First, relax! It’s okay if you bomb–there are always more companies wanting to hire you (and you can reapply to the same company about once a year). Develop your own preferences for how to solve technical problems, but here’s a good outline of what works for me.
- Understand. Listen as they pose the challenge, write out the key points, ask clarifying questions, state assumptions, and finally read back the overall challenge in your own words. Write out a small, toy example (inputs and outputs) to make sure you understand the problem/potential solutions.
- Think. Say “okay, let me take a few seconds to think about this,” then take 30-45 seconds to think about what you want to do. This is the point where “inspiration” often comes.
- Forecast. Briefly (10-15 seconds) describe the naive solution, if it comes to you. Give your feel for what the “lowest possible” bound would be (e.g. if an array has N elements, and you must touch all N elements, then can’t do better than
O(n)). If you want, give your intuitive guess for what the runtime complexity will turn out to be.
- Solve. Begin your solution. Remember to think out loud as much as possible, or at least think quietly but then explain what you’ve been thinking. At this stage, you’re not writing any actual code (except maybe a bit of pseudocode, if you find that beneficial)–just working toward an understanding of how to solve the problem, e.g. “okay well, we could use a hash table here, and that would require
O(1)work per element, so let’s say we iterate over the entire array and insert each element,” etc. Write in real words what you want to do. Once you have something you think would work, describe why it would work, then ask for the interviewer’s thoughts. If they like it, then you can begin writing it up in actual code.
- Code. First write out, using inline comments, what you want to do. Then implement the comments.
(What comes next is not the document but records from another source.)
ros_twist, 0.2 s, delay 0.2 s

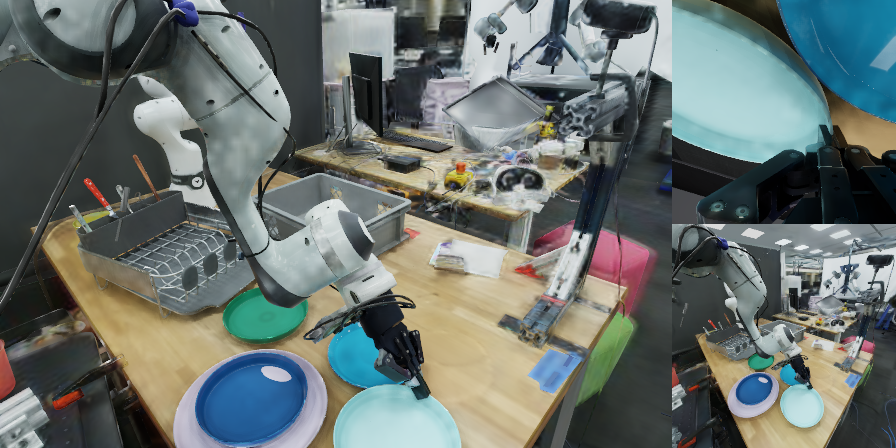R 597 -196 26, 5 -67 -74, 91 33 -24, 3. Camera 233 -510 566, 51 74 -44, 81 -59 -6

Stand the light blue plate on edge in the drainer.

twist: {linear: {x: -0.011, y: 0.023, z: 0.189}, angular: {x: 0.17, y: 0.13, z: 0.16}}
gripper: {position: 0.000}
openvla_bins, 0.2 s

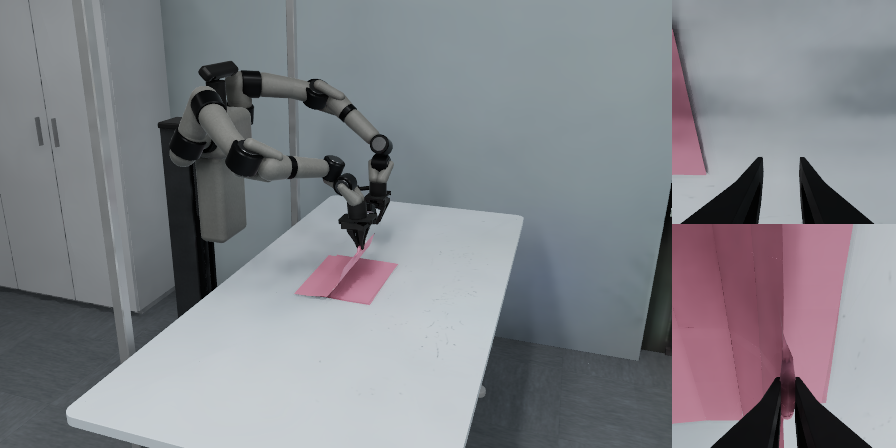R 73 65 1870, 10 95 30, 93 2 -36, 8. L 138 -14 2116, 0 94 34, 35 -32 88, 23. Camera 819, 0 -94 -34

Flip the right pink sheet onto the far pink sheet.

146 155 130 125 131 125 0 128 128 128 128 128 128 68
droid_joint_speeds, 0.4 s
Prefer Python (or whatever you’re most comfortable with), but ask/defer to the interviewer’s requests. Ask questions when stuck or unsure.
- Summarize. Once you’ve reached a solution, describe why you think it’s an acceptable solution, then ask for the interviewer’s thoughts. They may have you change things, describe decisions, or say you did something wrong. Then they may ask you a few additional, non-coding questions related to the problem, e.g. “what is the space complexity of this solution?”
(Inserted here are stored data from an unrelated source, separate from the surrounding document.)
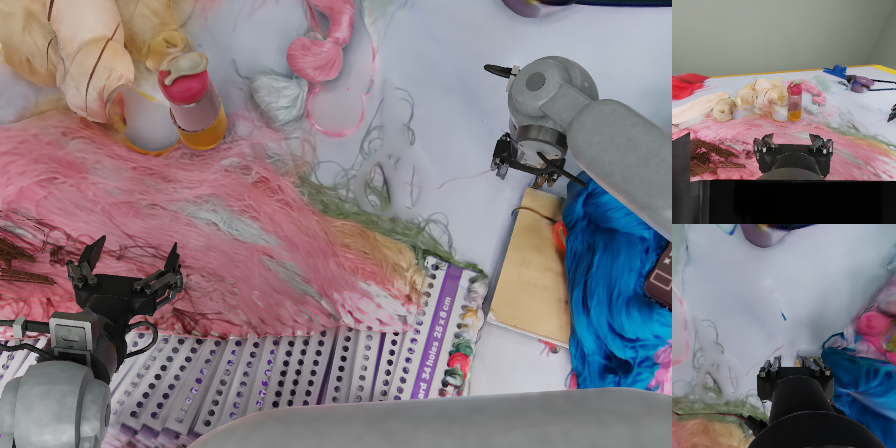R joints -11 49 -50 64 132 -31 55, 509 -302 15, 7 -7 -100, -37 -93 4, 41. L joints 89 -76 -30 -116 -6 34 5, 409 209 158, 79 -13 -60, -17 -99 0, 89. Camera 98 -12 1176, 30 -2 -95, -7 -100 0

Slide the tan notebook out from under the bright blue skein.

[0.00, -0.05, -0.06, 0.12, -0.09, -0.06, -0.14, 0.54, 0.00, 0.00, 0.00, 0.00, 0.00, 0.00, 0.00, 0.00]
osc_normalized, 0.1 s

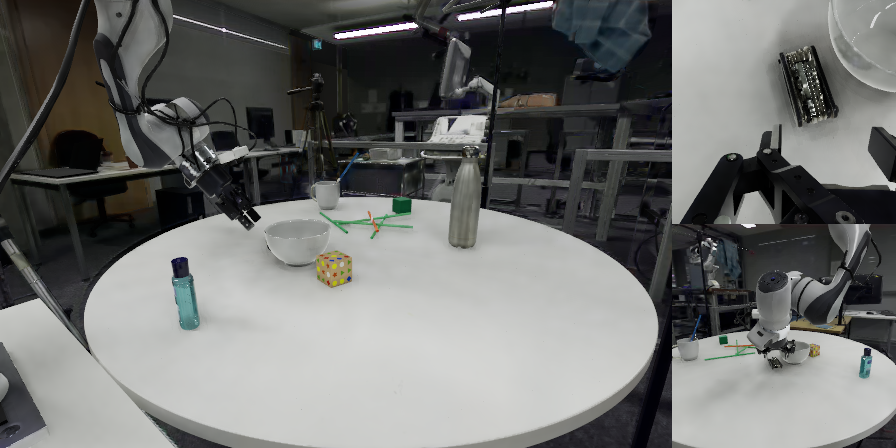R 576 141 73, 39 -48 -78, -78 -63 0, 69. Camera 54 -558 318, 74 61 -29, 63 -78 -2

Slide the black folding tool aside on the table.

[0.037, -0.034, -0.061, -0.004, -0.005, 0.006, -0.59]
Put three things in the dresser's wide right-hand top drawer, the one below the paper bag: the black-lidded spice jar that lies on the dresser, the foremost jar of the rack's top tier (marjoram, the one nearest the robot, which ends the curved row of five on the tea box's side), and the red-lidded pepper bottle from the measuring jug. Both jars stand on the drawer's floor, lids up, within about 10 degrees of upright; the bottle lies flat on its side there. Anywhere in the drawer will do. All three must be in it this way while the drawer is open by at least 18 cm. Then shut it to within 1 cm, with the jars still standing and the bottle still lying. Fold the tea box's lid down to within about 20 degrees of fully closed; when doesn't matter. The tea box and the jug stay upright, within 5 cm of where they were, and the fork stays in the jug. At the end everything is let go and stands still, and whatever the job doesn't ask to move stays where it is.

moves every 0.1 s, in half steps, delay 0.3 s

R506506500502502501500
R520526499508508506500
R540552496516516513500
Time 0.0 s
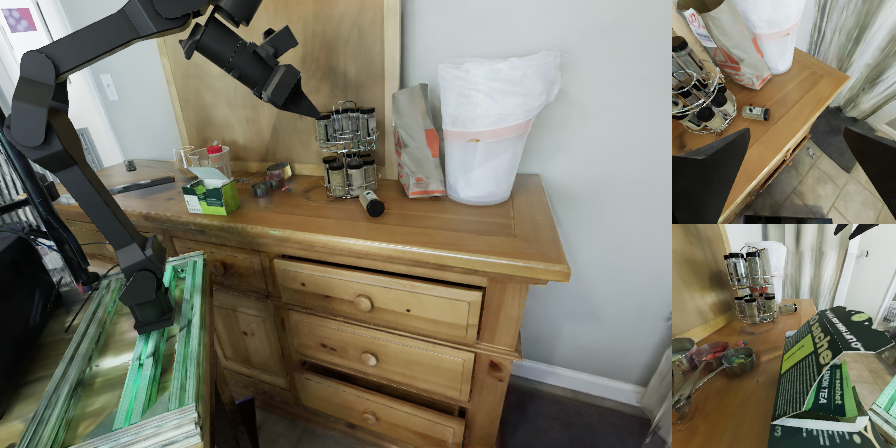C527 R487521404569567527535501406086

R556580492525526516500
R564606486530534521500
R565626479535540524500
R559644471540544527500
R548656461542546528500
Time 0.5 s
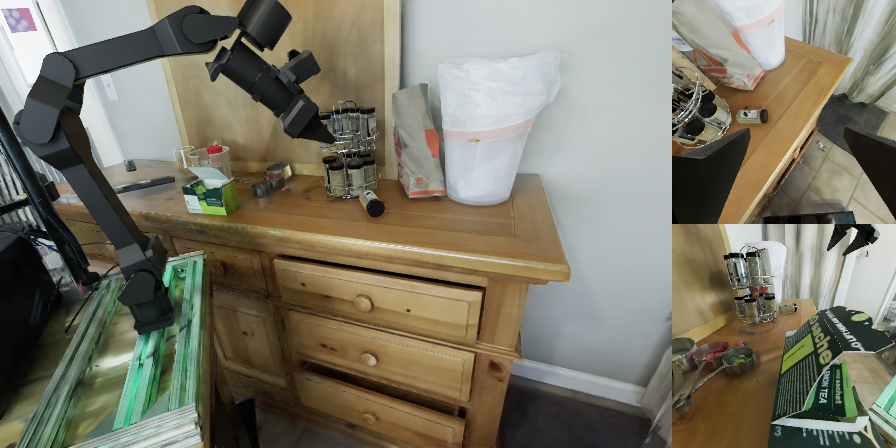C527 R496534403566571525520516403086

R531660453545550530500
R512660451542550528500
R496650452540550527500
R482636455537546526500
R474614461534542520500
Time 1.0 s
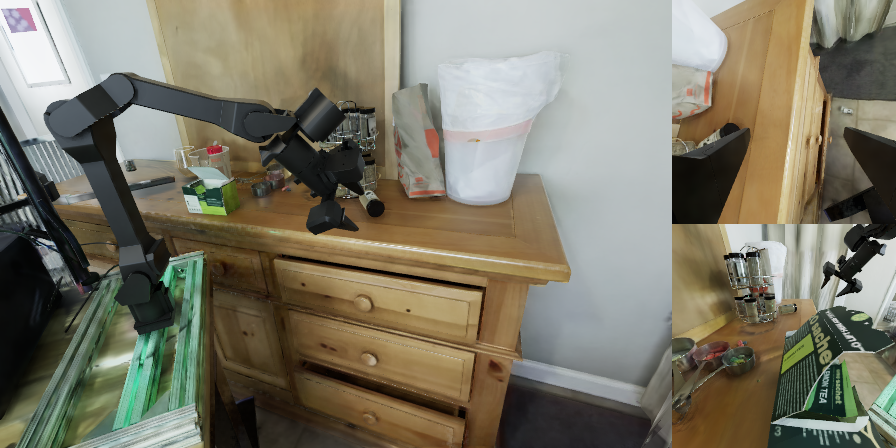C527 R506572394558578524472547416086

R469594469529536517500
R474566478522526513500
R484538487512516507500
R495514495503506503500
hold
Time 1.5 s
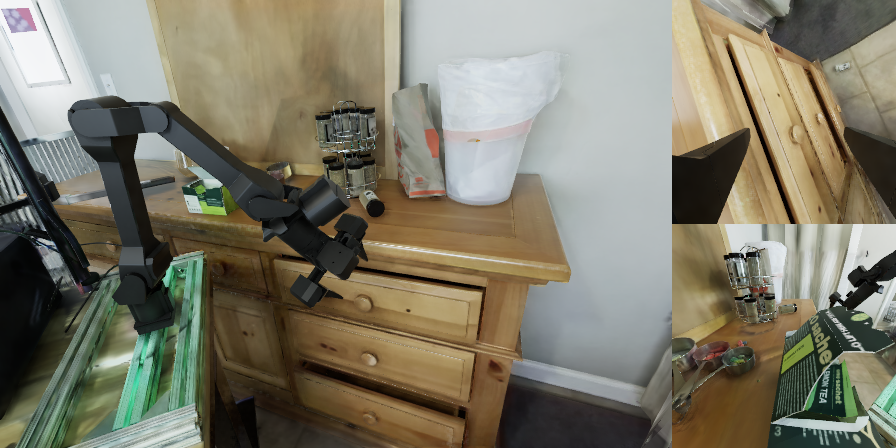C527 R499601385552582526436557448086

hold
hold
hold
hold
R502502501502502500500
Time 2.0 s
- Confidently ask for help. Both when stuck and when unsure. This is possibly the most important thing. You’ll never bomb because you can always ask for help–and it’s seen as a positive, actually, to ask for a small/appropriate amount of help. Interviewers want to know you’re comfortable requesting help with difficult problems.
- Remember hash maps. They have
O(1)insertion, deletion, and lookup times, and are frequently used in algorithmic problems.
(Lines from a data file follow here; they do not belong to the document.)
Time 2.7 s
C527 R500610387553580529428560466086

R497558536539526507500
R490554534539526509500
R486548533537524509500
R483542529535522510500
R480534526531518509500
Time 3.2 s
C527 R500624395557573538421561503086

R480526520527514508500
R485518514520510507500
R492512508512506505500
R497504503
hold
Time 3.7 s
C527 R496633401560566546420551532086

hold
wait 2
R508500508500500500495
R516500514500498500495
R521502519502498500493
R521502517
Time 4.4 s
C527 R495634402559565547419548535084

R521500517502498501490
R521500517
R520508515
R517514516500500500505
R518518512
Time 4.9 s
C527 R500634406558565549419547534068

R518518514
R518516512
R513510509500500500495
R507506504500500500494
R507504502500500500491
Define functions as-needed. If you can’t remember the name of a standard library function, or want to use a function but define it later, write something like this off to the side and fill it out later (the interviewer may request that you fill it in now, or might say “don’t worry about it”):12345def pick(array):# pick a random element from arraydef swap(array, i, j):# swap indices i and j in array
Leave scratch space. Leave part of your workspace, off to the side, free for thinking, toy examples, and quick math.
- Write out a toy example. Can be a great way to (a) have some time to think, and (b) realize a solution you weren’t seeing before.